I think the issue was playing the same artist or album back-to-back. So they made ‘smart shuffle’ in 2005. (https://www.wired.com/story/requiem-for-the-ipod-shuffle/)

A shuffle already implies shuffling like a deck of cards, so you wouldn’t get duplicates unless you had two of the same card, and I that’s how it was described in the manual.

Is there any algorithm that would do that without actually storing a list of indices, or track IDs?

I can't think of why someone would prefer a truly random song being played from a playlist rather than the "deck of cards" method.

CD players inspired the same discussion.

Probably doesn't go back further than that, unless jukeboxes has a random play option.

You don't need to make it less random to achieve that. A 100% random shuffle won't have that issue, you just have to make sure it's actually a shuffle and not something else.
Given a set of songs or albums {a, b, c}

Suppose shuffling results in ordered set [b, a, c]

Suppose user plays through the entire set.
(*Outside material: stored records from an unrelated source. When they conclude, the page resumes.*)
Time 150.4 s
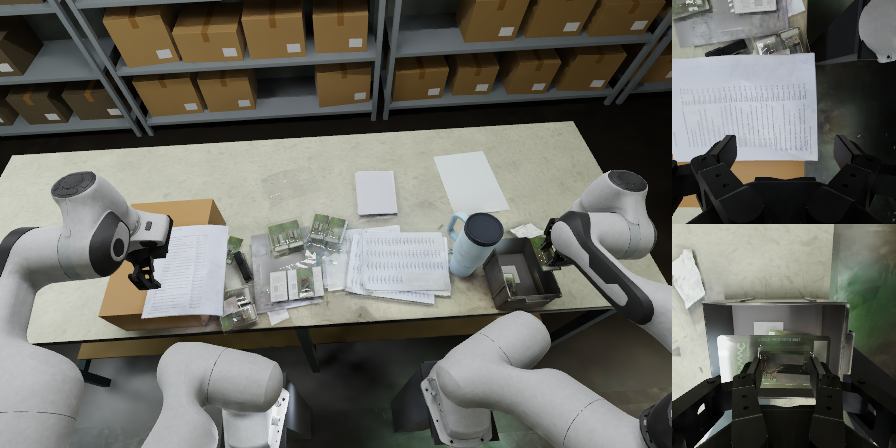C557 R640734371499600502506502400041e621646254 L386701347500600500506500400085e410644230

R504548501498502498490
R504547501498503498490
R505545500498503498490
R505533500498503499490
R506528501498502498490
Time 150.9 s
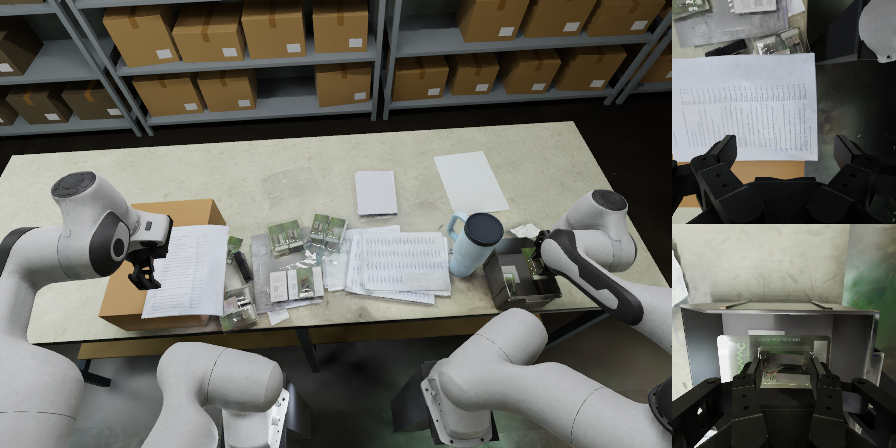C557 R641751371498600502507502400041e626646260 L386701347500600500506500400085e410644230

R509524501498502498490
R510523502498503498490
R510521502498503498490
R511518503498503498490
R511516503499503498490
Now it's shuffled again before repating.

Suppose the new shuffle results in ordered set [c, a, b]

The user now hears c play after c

I'm going to ignore the other ways to handle that and just point out that that is multiple shuffles and won't be a problem if the user initiates all shuffles.
If the user has to initiate all shuffles, it won't play continuously. If you handle it another way, that demonstrates that it doesn't "just" work with a pure shuffle without using those tricks.
1. Without a clearer spec, we should not assume the user wants any repeats at all.

2. Your claim is not even true as written.

3. I'm tempted to assume the user has a reasonable amount of music, so it will last as long as necessary. And you can't force me not to assume that.

It can be biased and still random.
Can you explain that?
A non-uniform probability distribution is still a probability distribution, and, as long as it doesn’t assign probability 1 to any particular outcome, is still “random”.